The use of the word terrone as an insult, and not as an ethnographic term, is historically a source of misunderstanding due to the fact that the population of the northern part of the Italian peninsula uses it with offensive intentions.

In a 2005 court case, the Supreme Court of Cassation upheld a ruling by the Savona justice of the peace, which recognized the discriminatory intent of a person who used the term to define another person, ordering the former to compensate the offended party for moral damages.

Although the term remains largely perceived as derogatory and racist, it has also undergone a re-evaluation and a joking use of identity by some southern Italians, especially among those who emigrated to the North.

== Derivatives ==
The word terrone would have generated the endearment form of terroncino, the diminutive form of terroncello and, finally, the derogatory form of terronaccio. Bruno Migliorini in Parole e storia documents that already during World War II, "in Trento Terronia was even coined to indicate Southern Italy, the main supplier of bureaucrats and policemen". The adjective terronico was coined to indicate "what concerns southerners". Terronese was coined to indicate the southern variety of Italian language.

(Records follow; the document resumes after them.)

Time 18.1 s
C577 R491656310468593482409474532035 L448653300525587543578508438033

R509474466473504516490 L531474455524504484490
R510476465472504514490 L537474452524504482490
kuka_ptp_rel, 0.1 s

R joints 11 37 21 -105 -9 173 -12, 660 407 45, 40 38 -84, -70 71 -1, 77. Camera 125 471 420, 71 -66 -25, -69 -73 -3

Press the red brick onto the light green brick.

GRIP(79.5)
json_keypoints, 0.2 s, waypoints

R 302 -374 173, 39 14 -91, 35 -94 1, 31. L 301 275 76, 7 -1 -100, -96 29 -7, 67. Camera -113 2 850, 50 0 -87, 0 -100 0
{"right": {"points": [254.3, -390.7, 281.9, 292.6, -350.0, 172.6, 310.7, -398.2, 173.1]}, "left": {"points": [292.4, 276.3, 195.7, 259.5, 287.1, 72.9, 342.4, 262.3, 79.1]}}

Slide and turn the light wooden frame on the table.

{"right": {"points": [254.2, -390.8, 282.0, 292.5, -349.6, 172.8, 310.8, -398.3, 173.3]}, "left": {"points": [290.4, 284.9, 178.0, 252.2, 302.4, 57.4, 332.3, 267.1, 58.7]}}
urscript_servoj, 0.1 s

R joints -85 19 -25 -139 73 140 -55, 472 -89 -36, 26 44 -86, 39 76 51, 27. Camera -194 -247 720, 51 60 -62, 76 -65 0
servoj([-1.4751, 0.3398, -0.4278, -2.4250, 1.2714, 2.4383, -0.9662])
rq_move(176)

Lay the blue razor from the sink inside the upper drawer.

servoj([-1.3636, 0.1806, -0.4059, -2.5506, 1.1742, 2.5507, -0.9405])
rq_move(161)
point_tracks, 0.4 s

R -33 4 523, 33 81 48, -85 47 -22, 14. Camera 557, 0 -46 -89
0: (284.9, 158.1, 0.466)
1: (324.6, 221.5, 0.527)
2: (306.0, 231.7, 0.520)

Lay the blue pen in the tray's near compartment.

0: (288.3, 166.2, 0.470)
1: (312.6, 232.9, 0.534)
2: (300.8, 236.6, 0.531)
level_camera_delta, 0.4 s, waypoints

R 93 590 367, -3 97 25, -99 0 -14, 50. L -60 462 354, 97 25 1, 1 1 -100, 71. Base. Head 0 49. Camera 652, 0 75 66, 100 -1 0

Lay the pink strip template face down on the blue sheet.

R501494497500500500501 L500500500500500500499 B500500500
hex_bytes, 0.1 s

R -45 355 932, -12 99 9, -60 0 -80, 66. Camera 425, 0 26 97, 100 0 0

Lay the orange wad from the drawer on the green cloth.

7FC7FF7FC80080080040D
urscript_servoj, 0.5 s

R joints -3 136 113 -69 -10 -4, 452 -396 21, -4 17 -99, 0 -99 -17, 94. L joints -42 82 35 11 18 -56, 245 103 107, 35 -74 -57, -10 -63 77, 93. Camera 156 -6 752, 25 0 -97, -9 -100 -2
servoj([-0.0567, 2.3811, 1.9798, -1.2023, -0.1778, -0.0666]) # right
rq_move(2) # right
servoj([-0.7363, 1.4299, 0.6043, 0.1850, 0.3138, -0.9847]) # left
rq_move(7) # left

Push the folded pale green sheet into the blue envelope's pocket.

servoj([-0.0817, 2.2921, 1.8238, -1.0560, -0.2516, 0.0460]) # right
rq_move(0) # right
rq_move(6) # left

== Stereotypes and extensions ==
Negative personal characteristics are often associated with the epithet terrone, including ignorance, lack of desire to work, contempt for certain hygiene and above all civic rules. Similarly, especially in some slang meanings, the term has increasingly taken on the meaning of "rough person" or without taste in clothing, inelegant and tacky, with unsophisticated and rude manners, remaining an insult aimed at clear discriminatory intentions.

== In popular culture ==
The term terrone is often used in cabaret, mainly by actors and comedians such as Giorgio Porcaro and Diego Abatantuono, the latter playing the terroncello. It is also frequently used by the comic trio of Aldo, Giovanni and Giacomo, in scenes in which Giovanni and Giacomo make fun of Aldo by calling him terrone in an ironic and joking way, as Aldo has Sicilian origins.

==See also==
- Racism in Italy
- Italy's North-South economic divide
- Polentone

==Bibliography==
- Russo Bullaro, Grace (2010). "From Terrone to Extracomunitario: Shifting Demographics and Changing Images in a Multi-cultural Globalized Society"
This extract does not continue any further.